If you are thinking of moving to the US, then you need to make sure that you are properly prepared. There are many steps that you will need to take to ensure that you are legally covered and to give yourself the best shot at success.
Whether you are arriving for new employment or looking to start your own business, here is what you need to know.
Start Preparing Now
Find out as much as you can before you move. Remember that COVID-19 restrictions may still be slowing administration down and affecting travel. Contact your employer for advice on how you can speed up the process.
Read city guides for the area you are moving to. Prepare for a background check and a criminal record check.
Find your academic certificates, your bank statements, your driver’s license and any marriage or birth certificates.
Look for a health insurance policy before you move. Provide as much information as you can to avoid losing out on any payments. Remember that healthcare is not paid for by the state in the US as it is in other countries.
Find The Right Visa
Talk to an immigration lawyer about which visa is right for you. Talk to your employer if they are sponsoring your visa. Prepare all your documents and references as early as possible to avoid delays. Ask your immigration lawyer about which visa you need if you are starting a new business.
Consider that you may need to apply for visas for employees for your business. Find out if the requirements have changed in recent years.

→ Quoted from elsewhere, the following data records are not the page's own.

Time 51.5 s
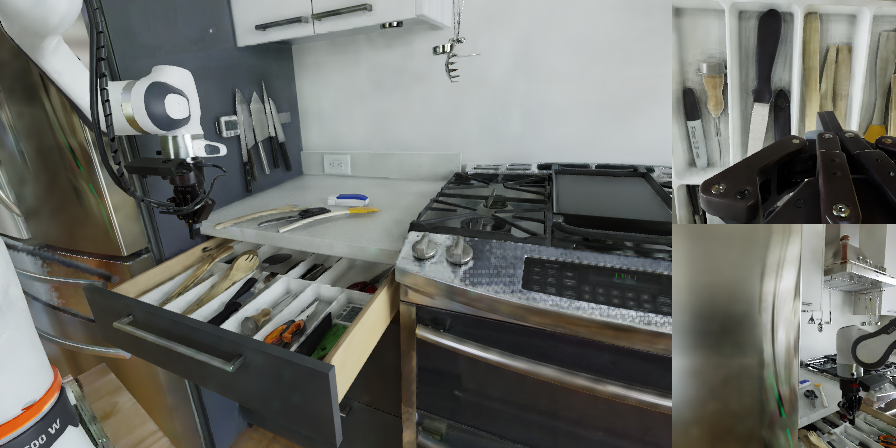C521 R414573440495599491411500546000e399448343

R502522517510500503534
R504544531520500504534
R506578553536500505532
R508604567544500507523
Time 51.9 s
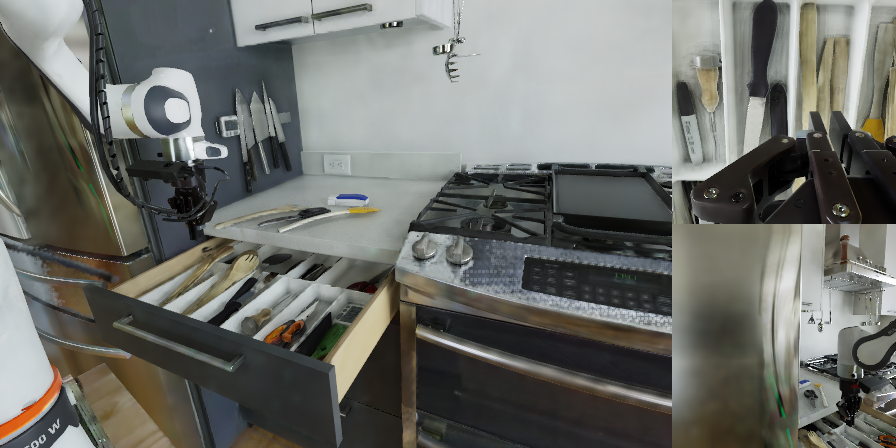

Look at H2A visa regulations to learn what is needed for an agricultural business looking for seasonal immigrant workers.

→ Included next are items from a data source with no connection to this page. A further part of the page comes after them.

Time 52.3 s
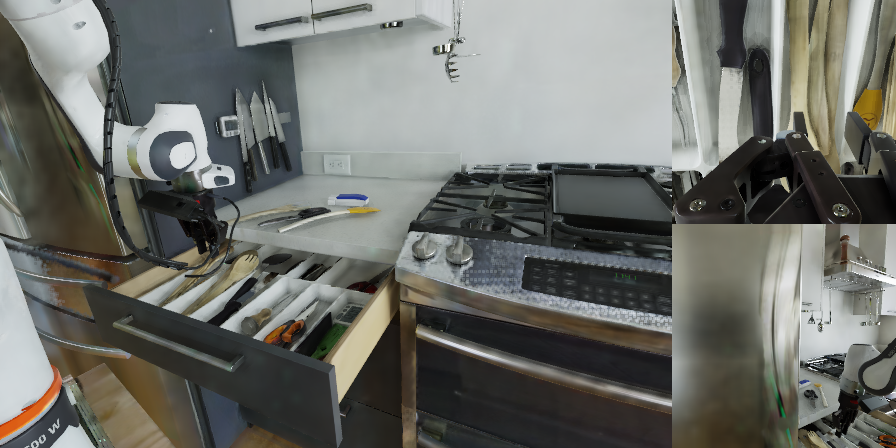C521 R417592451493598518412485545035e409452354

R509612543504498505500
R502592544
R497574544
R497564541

Apply for a visa even if you are moving with an American citizen. Remember that your partner will need to apply for a visa if they are moving with you and are not a US citizen.
Know Your Laws
Research the laws and legislation of the state you are moving to. Be aware that some laws are different from state to state. Find out what tax you need to be paying as an immigrant and remember that you may be paying taxes in your home nation too.
Factor in sales tax on any purchases and remember that it changes depending on the state. Learn the US-specific laws including the drinking age and driving restrictions.
Learn about liability in case of an accident at work or on the road. Tip your service industry employees wherever you go (this is not a law, but it is expected).